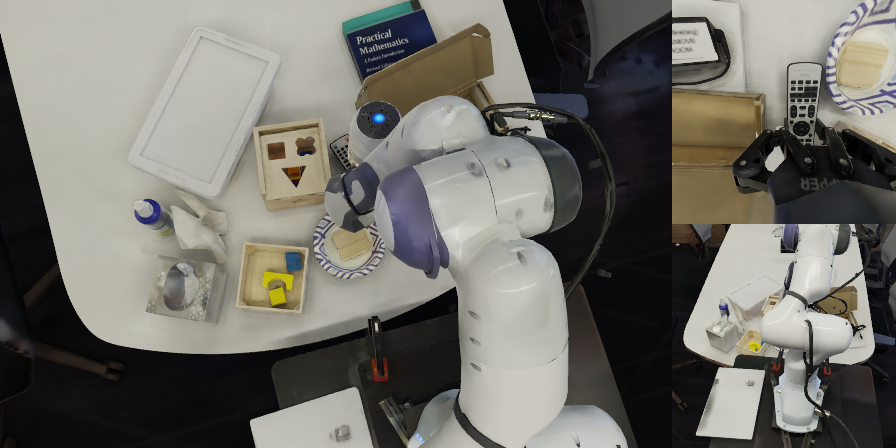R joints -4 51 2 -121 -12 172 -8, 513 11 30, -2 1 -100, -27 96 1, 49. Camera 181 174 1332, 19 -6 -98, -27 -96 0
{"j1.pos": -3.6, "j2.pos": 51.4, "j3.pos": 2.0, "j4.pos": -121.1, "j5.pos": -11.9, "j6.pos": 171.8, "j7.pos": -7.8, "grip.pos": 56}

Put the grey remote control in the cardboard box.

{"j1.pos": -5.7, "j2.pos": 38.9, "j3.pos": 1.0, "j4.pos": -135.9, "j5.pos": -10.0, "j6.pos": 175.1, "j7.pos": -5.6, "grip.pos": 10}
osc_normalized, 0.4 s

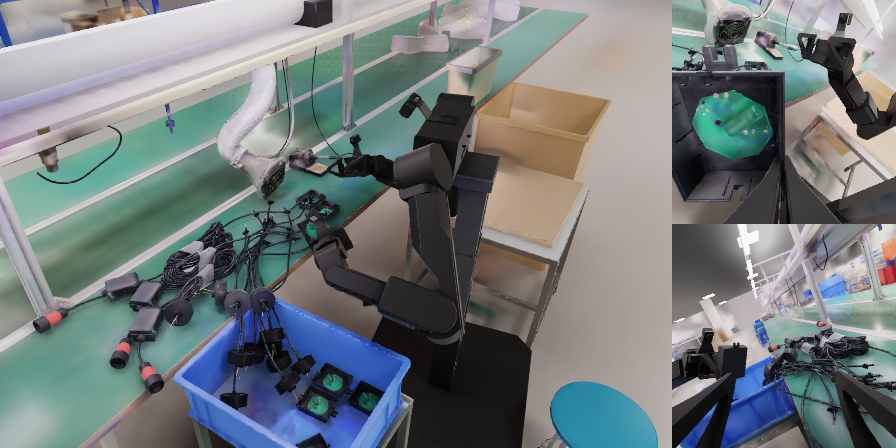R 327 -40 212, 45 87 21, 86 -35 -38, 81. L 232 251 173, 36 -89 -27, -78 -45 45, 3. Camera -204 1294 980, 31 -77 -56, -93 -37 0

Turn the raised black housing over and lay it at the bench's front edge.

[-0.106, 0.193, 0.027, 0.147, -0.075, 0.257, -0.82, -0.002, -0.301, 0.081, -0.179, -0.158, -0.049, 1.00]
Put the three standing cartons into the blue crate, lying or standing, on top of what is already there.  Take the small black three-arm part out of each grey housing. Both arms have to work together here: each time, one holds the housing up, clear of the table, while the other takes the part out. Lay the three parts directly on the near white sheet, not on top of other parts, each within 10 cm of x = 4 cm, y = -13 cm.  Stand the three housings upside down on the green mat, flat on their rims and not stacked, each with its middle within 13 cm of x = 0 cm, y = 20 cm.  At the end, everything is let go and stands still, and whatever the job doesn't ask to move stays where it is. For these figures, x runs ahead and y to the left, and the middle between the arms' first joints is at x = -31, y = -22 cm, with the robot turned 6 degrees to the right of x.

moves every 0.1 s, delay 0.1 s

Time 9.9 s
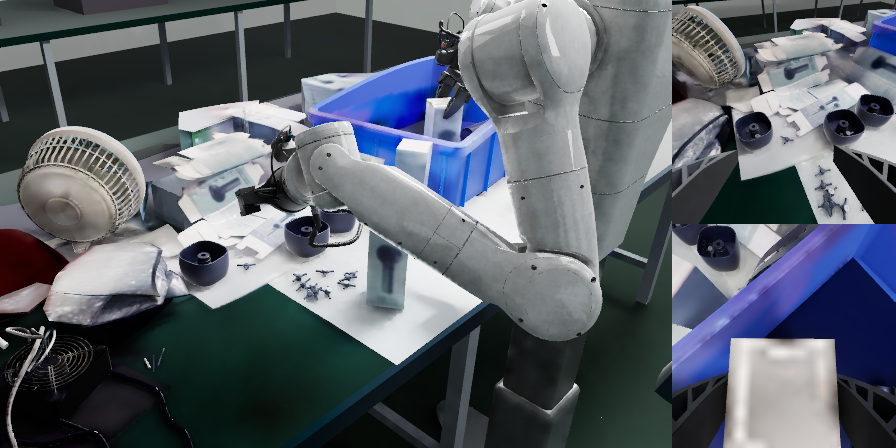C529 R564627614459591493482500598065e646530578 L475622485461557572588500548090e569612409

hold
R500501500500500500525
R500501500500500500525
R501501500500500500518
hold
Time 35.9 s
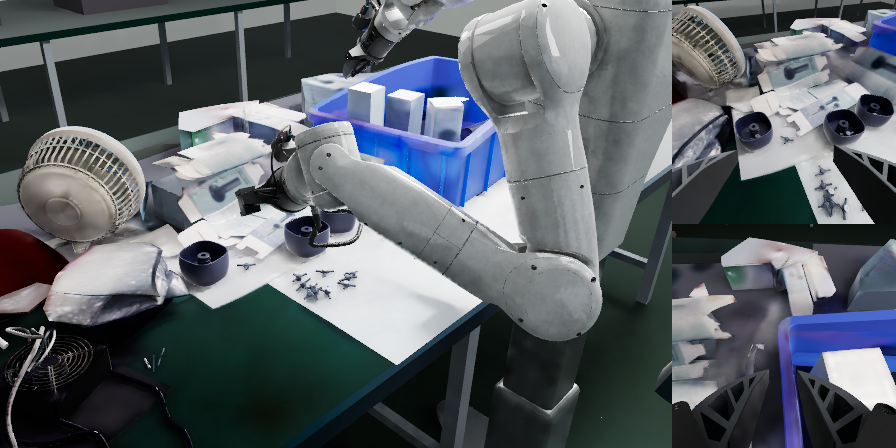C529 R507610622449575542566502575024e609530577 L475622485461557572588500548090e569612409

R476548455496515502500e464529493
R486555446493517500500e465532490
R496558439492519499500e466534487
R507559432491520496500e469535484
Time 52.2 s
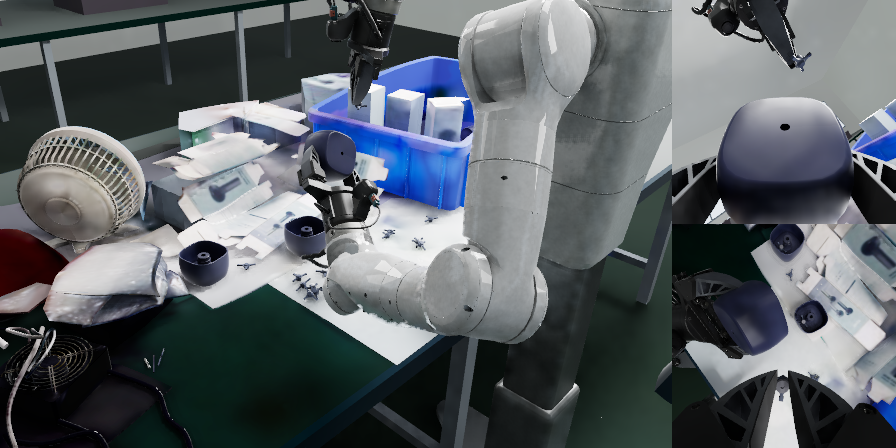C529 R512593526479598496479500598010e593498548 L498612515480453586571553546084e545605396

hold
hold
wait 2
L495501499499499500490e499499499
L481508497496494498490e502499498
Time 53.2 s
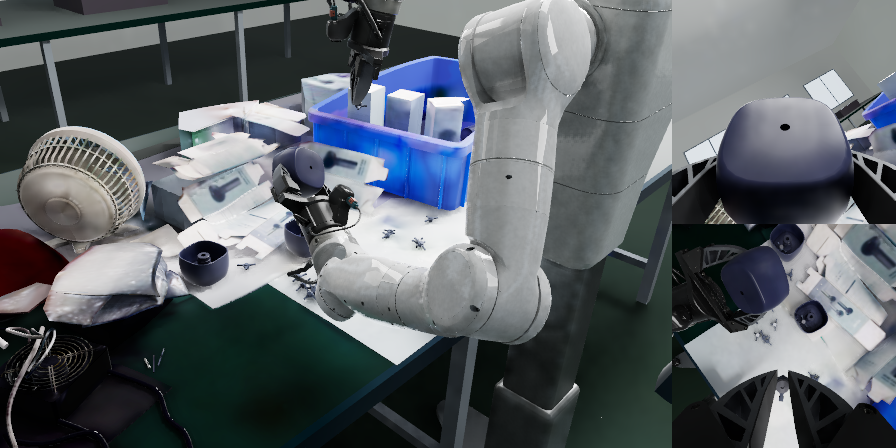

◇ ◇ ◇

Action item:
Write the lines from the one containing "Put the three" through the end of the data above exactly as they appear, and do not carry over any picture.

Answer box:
Put the three standing cartons into the blue crate, lying or standing, on top of what is already there.  Take the small black three-arm part out of each grey housing. Both arms have to work together here: each time, one holds the housing up, clear of the table, while the other takes the part out. Lay the three parts directly on the near white sheet, not on top of other parts, each within 10 cm of x = 4 cm, y = -13 cm.  Stand the three housings upside down on the green mat, flat on their rims and not stacked, each with its middle within 13 cm of x = 0 cm, y = 20 cm.  At the end, everything is let go and stands still, and whatever the job doesn't ask to move stays where it is. For these figures, x runs ahead and y to the left, and the middle between the arms' first joints is at x = -31, y = -22 cm, with the robot turned 6 degrees to the right of x.

moves every 0.1 s, delay 0.1 s

Time 9.9 s
C529 R564627614459591493482500598065e646530578 L475622485461557572588500548090e569612409

hold
R500501500500500500525
R500501500500500500525
R501501500500500500518
hold
Time 35.9 s
C529 R507610622449575542566502575024e609530577 L475622485461557572588500548090e569612409

R476548455496515502500e464529493
R486555446493517500500e465532490
R496558439492519499500e466534487
R507559432491520496500e469535484
Time 52.2 s
C529 R512593526479598496479500598010e593498548 L498612515480453586571553546084e545605396

hold
hold
wait 2
L495501499499499500490e499499499
L481508497496494498490e502499498
Time 53.2 s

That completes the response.